説明

金の非シアン溶解除去剤

【解決手段】 セリウム(IV)塩を酸化剤とし、補助剤としてハロゲン化水素酸又はハロゲン化物を添加してなる金の溶解除去剤。
【効果】 本発明の金の溶解除去剤は、有害なシアンを使用しておらず、酸性タイプなので、有機レジストへのアタックが弱く、更に、用途に応じて酸化剤のセリウム(IV)塩と補助剤のハロゲン化水素酸又はハロゲン化物の種々の組み合わせが可能である。

【発明の詳細な説明】
【技術分野】
【0001】
本発明は、シアン化物を使用せずに金を溶解除去する金の溶解除去剤に関する。
【背景技術】
【0002】
従来、金を溶解・除去する薬剤としては、王水(硝酸+塩酸)が知られている。しかし、王水は刺激臭が強く、実験室的に使用されているにすぎない。また、シアン化アルカリを使用し、これにニトロベンゼン誘導体を添加する金の溶解除去剤も知られており、これはプリント配線板に関連する分野で多く用いられているが、シアンの毒性が問題であり、しかも強アルカリであるため、取り扱い性に劣る問題がある。更に、ヨウ素とヨウ化カリを用いる方法もウエハープロセスなどで一部使用されているが、溶解速度が遅いという問題がある。これに対し、金、白金族の貴金属をハロゲン間化合物とハロゲン化オキソ酸を含有する溶解液で溶解する貴金属の溶解方法が提案され(特許文献1:特開平7−157832号公報)。また、揮発性有機溶剤にアルカリ金属又はアルカリ土類金属のヨウ化物及びヨウ素単体を溶解したのち、この溶液に不純物を含む金を加熱溶解させ、次いで有機溶剤を留去して金を析出させ、この金を分離後、前記有機溶剤で洗浄する金の精製方法(特許文献2:特開平11−12663号公報)が提案されているが、更に有効な金の溶解除去剤が望まれている。
【0003】
【特許文献1】特開平7−157832号公報
【特許文献2】特開平11−12663号公報
【発明の開示】
【発明が解決しようとする課題】
【0004】
本発明は、上記事情に鑑みなされたもので、シアン化物を使用せず、比較的速い速度で確実に金を溶解除去することができる金の溶解除去剤を提供することを目的とする。
【課題を解決するための手段】
【0005】
本発明者らは、上記目的を達成するため鋭意検討を行った結果、セリウム(IV)塩にハロゲン化水素酸又はハロゲン化物を併用することにより、シアン化物を使用することなく、比較的短時間で効率よく、確実に金を溶解除去し得ることを知見し、本発明をなすに至ったものである。
【0006】
従って、本発明は、
(1)セリウム(IV)塩を酸化剤とし、補助剤としてハロゲン化水素酸又はハロゲン化物を添加してなる金の溶解除去剤、
(2)更に、ハロゲン化水素酸以外の酸を添加してなる(1)の金の溶解除去剤
を提供する。
【0007】
この場合、本発明の金の溶解除去剤は、例えば、無電解金めっき液の液分解等でめっき槽、めっき冶具等の接液部に析出した金を溶解又は剥離して除去することができる。
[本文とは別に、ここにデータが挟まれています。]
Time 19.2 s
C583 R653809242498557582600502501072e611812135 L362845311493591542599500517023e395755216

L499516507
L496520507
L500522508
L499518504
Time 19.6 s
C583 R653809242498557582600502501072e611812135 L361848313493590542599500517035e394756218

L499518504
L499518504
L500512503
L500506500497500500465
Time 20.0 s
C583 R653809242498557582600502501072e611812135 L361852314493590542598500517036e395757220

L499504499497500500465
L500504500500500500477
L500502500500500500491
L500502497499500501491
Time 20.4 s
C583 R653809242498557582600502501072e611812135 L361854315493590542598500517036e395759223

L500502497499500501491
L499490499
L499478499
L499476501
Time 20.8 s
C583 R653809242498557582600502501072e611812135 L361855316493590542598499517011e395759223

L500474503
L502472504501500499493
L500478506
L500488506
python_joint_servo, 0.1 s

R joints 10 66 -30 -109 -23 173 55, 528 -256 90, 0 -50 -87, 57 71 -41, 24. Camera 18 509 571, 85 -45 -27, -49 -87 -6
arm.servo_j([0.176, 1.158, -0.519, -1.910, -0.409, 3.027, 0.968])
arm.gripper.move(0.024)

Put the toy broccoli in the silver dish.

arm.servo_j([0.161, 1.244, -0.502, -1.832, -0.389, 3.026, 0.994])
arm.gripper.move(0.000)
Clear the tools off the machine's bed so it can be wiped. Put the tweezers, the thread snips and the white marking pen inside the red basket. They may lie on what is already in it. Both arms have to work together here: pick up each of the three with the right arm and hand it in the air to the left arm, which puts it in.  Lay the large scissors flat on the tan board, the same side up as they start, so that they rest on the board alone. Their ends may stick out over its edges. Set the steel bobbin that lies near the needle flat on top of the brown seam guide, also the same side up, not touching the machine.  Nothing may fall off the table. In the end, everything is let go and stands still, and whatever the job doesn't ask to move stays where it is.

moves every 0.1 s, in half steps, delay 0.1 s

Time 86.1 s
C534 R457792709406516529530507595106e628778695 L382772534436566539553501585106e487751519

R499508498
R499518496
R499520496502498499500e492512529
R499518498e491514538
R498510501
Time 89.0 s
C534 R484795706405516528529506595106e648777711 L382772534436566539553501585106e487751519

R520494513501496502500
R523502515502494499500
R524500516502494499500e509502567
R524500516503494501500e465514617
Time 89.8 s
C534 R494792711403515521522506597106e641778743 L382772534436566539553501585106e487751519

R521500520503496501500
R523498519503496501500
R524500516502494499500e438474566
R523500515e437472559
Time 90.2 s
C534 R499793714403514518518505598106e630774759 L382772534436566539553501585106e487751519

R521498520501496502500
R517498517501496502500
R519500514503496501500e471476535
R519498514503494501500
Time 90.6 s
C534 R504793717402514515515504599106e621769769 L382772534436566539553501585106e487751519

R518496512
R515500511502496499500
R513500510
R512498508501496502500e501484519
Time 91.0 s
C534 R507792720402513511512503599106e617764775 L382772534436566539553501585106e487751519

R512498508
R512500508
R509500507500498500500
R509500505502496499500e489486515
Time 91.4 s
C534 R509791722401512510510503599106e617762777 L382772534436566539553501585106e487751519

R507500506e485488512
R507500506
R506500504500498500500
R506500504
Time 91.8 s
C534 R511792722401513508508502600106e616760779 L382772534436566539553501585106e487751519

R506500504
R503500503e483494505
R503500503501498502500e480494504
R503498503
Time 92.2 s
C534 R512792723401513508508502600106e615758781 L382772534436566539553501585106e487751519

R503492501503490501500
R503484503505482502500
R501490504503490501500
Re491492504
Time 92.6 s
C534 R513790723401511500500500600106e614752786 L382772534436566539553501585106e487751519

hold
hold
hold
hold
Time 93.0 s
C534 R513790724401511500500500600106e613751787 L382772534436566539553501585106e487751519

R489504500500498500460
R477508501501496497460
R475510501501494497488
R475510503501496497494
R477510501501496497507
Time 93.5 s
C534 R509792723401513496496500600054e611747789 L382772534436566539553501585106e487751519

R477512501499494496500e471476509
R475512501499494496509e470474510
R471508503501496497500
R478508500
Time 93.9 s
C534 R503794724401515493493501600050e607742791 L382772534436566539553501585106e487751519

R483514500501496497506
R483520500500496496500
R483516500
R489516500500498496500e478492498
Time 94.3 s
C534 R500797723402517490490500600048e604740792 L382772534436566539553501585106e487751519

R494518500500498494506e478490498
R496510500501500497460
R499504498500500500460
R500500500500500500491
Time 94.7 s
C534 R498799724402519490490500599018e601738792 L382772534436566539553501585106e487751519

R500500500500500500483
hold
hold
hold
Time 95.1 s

また、半導体、プリント基板等の配線中の金のエッチングにも使用でき、これは酸性タイプなので、有機レジスト膜へのアタックが弱いという利点を与える。
【発明の効果】
【0008】
本発明の金の溶解除去剤は、有害なシアンを使用しておらず、酸性タイプなので、有機レジストへのアタックが弱く、更に、用途に応じて酸化剤のセリウム(IV)塩と補助剤のハロゲン化水素酸又はハロゲン化物の種々の組み合わせが可能である。
【発明を実施するための最良の形態】
【0009】
本発明の金の非シアン溶解・除去剤は、酸化剤としてセリウム(IV)塩を含有し、更に補助剤としてハロゲン化水素酸又はハロゲン化物を添加してなるものである。
【0010】
更に、好ましくは、上記成分を水に溶解して使用する場合、セリウム(IV)塩を水に溶解させるため、ハロゲン化水素酸以外の酸を配合することもできる。
【0011】
この場合、セリウム(IV)塩としては、硫酸セリウム(IV)、硫酸四アンモニウムセリウム(IV)、硝酸二アンモニウムセリウム(IV)、水酸化セリウム(IV)、酸化セリウム(IV)などが挙げられる。
【0012】
補助剤のハロゲン化水素酸としては、塩酸、臭化水素酸、ヨウ化水素酸などが挙げられ、ハロゲン化物としては、上記ハロゲン化水素酸のリチウム、ナトリウム、カリウム塩、アンモニウム塩、有機アンモニウム塩(コリン塩、テトラメチルアンモニウム(TMA)塩等)などが挙げられる。
【0013】
ハロゲン化水素酸以外の酸としては、硫酸、硝酸、過塩素酸、リン酸などが挙げられる。
【0014】
この場合、セリウム(IV)塩、補助剤、ハロゲン化水素酸以外の酸の濃度は特に制限されないが、セリウム(IV)塩0.001〜2モル/L、特に0.005〜1モル/L、ハロゲン化水素酸以外の酸0.01〜6モル/L、特に0.05〜2モル/L、補助剤0.001〜5モル/L、特に0.005〜2モル/Lとすることができる。これら成分の濃度は、目的に応じて適宜選定され、例えば、めっき槽、めっき冶具等の接液部に析出した不要な金の除去には、比較的高濃度で使用することができ、一方、半導体プリント基板等の配線中の金のエッチングに使用するような場合は、低濃度で使用することができる。
【0015】
なお、本発明の金の溶解除去剤には、必要に応じてその他添加剤として、湿潤剤、界面活性剤、アルコール(メタノール、エタノール等)などを0.01〜10,000ppm配合することができる。
【0016】
本発明の金の溶解除去剤を用いて金を溶解除去する場合、金を除去すべき被処理物に溶解除去剤を接液すればよく、この場合、操作温度は室温〜80℃とすることができるが、通常は室温で処理すれば十分である。なお、撹拌は任意である。金の除去時間は、除去すべき金量によって相違するが、0.1〜24時間で金を溶解・除去し得るように各成分濃度及び操作温度や液量などを選定すればよい。
【実施例】
【0017】
以下、実施例及び比較例を示し、本発明を具体的に説明するが、本発明は下記の実施例に制限されるものではない。なお、下記例で、操作は全て室温で行った。
<効果の確認方法>
以下の方法で金析出物をガラスビーカ壁に作製してテスト部材とした。ガラスビーカ壁に析出した金(Au)析出物が溶解されて透明になることで効果を確認した。
<テスト用金析出部材の作製方法>
(1)100mLトールビーカを使用し、ビーカ壁を洗浄するためのビーカ内にNaOH20g/Lの洗浄液を入れて5分間静置し、その後、内部の液を廃棄して脱イオン水で洗浄する。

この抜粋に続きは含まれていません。